Member of the Senate
- In office 20 June 1979 – 14 April 1994
- Constituency: Naples

Personal details
- Born: 15 October 1927 Portici, Italy
- Died: 15 August 2019 (aged 91) Naples, Italy
- Party: MSI (1948–1995) AN (1995–2007) The Right (2007–2017)
- Children: 5, including Sergio
- Alma mater: University of Naples Federico II
- Profession: Politician, Supreme Court lawyer

= Antonio Rastrelli (politician) =

Italian politician and lawyer (1927–2019)

Antonio Rastrelli (15 October 1927 – 15 August 2019) was an Italian politician and lawyer. He served as the President of Campania from 1995 until 1999.

==Early life and family==
Antonio Rastrelli was born in Portici (Campania) in 1927. His father, Carlo Rastrelli, was among the founders of Neapolitan fascism along with Aurelio Padovani, General Consul of the Fascist Militia M.V.S.N., and Prefectural Commissioner of L'Aquila in the regime of the Italian Social Republic. After the war, Carlo Rastrelli served as Naples deputy mayor under Monarchist National Party's Achille Lauro.

Antonio's brother Massimo Rastrelli became a Jesuit priest and was an activist in the social struggle against usury.

The Rastrellis are direct descendants of the architect Francesco Bartolomeo Rastrelli who designed the Czars' Winter Palace in St. Petersburg.

==Politics==
Antonio Rastrelli joined the Italian Social Movement in 1948. He was elected Senator for the first time in 1979 and held office until 1994. In the 1994 Italian general election, which marked a "general turn to the right," Rastrelli was elected to the Chamber of Deputies and was appointed Undersecretary to the Ministry of Treasury in the first Berlusconi cabinet.

In 1995, he was nominated president of Campania by the Polo delle Libertà party (Pole of Freedoms).

During his tenure, in 1998, Campania was hit by a mudslide that struck the hilly area east of Naples and left in its wake 37 people dead and 71 more missing. Environmentalists blamed decades of "bad land management" with people allowed to grub up trees and burn off scrub-land to increase pasture or clear areas for unregulated construction. Campania president Rastrelli, who was serving also as special commissioner for hydro-geological issues, defended his record, saying "having the power to intervene is one thing. But it's no good without funding."

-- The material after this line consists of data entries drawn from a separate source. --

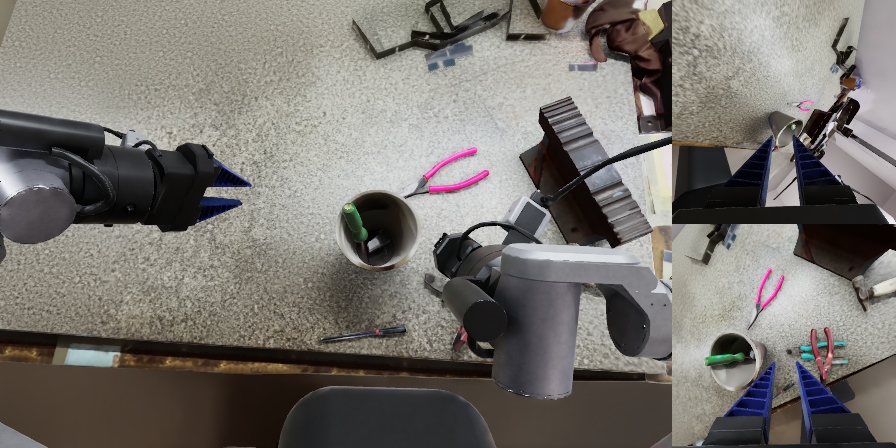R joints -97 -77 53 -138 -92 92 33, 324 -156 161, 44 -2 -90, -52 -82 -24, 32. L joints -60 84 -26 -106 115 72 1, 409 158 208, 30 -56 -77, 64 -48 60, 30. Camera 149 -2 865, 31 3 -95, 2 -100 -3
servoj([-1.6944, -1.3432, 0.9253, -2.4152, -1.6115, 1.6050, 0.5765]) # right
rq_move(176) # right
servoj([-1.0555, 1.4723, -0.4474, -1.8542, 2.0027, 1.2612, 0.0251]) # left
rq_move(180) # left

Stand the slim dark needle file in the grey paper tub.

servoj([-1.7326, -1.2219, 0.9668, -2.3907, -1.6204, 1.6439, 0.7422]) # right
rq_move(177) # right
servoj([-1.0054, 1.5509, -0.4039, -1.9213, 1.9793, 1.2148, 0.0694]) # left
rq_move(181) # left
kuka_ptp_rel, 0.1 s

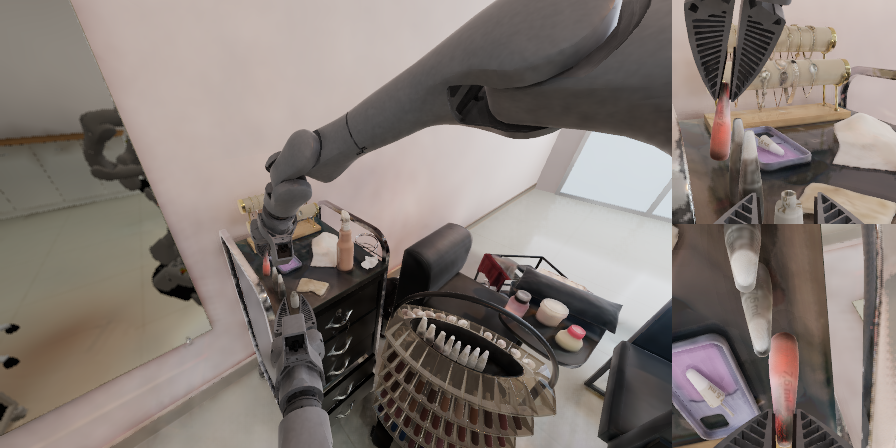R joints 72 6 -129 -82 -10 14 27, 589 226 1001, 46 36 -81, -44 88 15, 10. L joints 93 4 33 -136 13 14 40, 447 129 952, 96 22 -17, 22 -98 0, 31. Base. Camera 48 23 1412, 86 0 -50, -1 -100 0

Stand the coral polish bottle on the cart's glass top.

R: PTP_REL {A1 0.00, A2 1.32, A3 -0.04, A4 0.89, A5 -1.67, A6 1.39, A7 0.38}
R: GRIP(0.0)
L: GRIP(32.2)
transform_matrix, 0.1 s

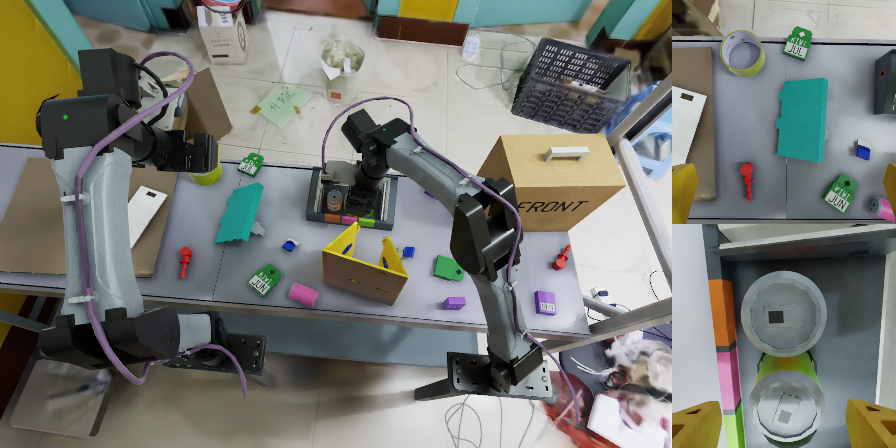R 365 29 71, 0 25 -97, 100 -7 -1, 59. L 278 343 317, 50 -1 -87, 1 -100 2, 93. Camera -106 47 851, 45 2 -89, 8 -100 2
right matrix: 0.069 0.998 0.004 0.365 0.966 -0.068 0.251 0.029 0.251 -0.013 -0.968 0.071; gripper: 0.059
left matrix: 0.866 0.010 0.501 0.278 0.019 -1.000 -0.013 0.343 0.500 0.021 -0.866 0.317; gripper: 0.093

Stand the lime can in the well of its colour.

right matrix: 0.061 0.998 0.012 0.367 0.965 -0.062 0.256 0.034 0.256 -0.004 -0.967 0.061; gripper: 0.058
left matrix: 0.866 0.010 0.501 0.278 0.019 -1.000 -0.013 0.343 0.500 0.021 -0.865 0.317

In 1999, he resigned after the Polo withdrew its support and he was replaced by Andrea Losco, the centre-left coalition's nominee.

In the 2000 regional elections, he was again a candidate for president of Campania but he was defeated by Antonio Bassolino.

In 2007, he joined the far-right party La Destra ("The Right"), led by Francesco Storace.

==Administrative justice==
In 2001, on the recommendation of the President of the Republic Carlo Azeglio Ciampi, Rastrelli was unanimously elected by the Italian Parliament to serve as lay member of the Consiglio di presidenza della giustizia amministrativa (the Presidency Council of Administrative Justice), a position he held until 2006.

==Death==
He died on 15 August 2019. His funeral at the Sacro Cuore church in Naples attracted a large crowd, with many attendees giving the fascist salute.

==Honors==

The Spanish government, in 1998, inducted Rastrelli in the Orden del Mérito Civil (Order of Civil Merit) in recognition of "extraordinary service for the benefit of Spain."